It all sounds wonderful, so let’s take a couple of databases and queries for a ride and see how it behaves in a simple test environment. For this purpose I have a RC1 of the SQL Server 2019 on my Azure VM, with 2 databases – the good old ContosoRetailDW and a HammerDB generated 10GB TPC-H.

Transaction Rollback With Update

For the very first test, let’s do a rather simple and plain statement against the FactOnlineSales table from the forgotten & abandoned ContosoRetailDW database:

SET STATISTICS TIME, IO ON;

BEGIN TRAN
	UPDATE [dbo].FactOnlineSales
		SET LoadDate = GETDATE();
ROLLBACK

I have executed this workload a good number of times to get a pretty consistent result and on the average I had 358.521 Seconds for the UPDATE process and an additional 141.629 Seconds for the Rollback. That almost 6 minutes for the process itself and 2 minutes and 21 seconds to roll it back. The sum of the executions is 8 minutes and 20 seconds.

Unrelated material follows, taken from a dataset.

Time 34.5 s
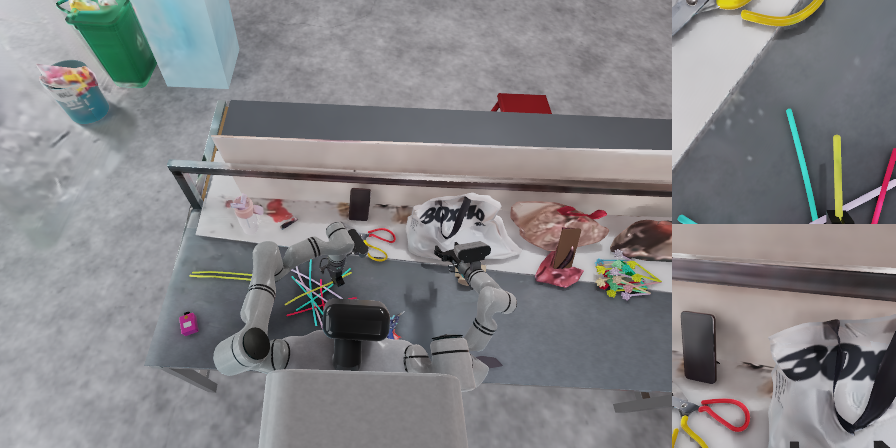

Converting the database to the Accelerated Database Recovery with the following command requires to be able to get the exclusive lock on the database, so be sure this command to pass through by freeing up the respective DB from locking:

ALTER DATABASE ContosoRetailDW 
    SET ACCELERATED_DATABASE_RECOVERY = ON;

Running the very same workload against the very same database:

SET STATISTICS TIME, IO ON;

BEGIN TRAN
	UPDATE [dbo].FactOnlineSales
		SET LoadDate = GETDATE();
ROLLBACK;

for the Database with enabled Accelerated Database Recovery resulted in a slight increase (around 8%) of the overall time for the UPDATE execution time – 388.588 Seconds, while the rollback … well the rollback receives the ever-generous 1 millisecond. Yes, that is not a mistake – we have spent 1 big second restoring our table (and hence the database) to the previous state. Given that we just have had 1 single version of the table in PVS it does not sound that complicated, isn’t it ? :)
The difference is absolutely abysmal with 1 millisecond against 2 minutes and 20 seconds is an improvement of another dimension. The cost of 8% is something that can be tolerable in the systems with enough IO throughput.

Wide Table

Not saying that one table test is enough, but let’s consider a different scenario – let’s pick up a table that is wider than 200 bytes.
For this purpose I will pick the dbo.Customer table from the TPC-H 10 GB, which I will modify by adding a UpdateDate column that will be DATE and a new_comment CHAR(118) that will replicate the original content of the c_comment column:

ALTER TABLE dbo.customer
	ADD UpdateDate DATE

ALTER TABLE dbo.customer
	ADD new_comment char(118);

UPDATE dbo.customer
	SET new_comment = c_comment;

To control our current situation we can use the following query, confirming us our current situation for the Clustered Index index level 0:

SELECT min_record_size_in_bytes, max_record_size_in_bytes, avg_record_size_in_bytes 
	FROM sys.dm_db_index_physical_stats(DB_ID(), OBJECT_ID(N'Customer'), NULL, NULL, 'DETAILED')
	WHERE index_id = 1 and index_level = 0;


On the image you can see that with a minimum of 239 bytes the tuples are reaching even 358 bytes in width, while enjoying the average record width of 298.936 bytes.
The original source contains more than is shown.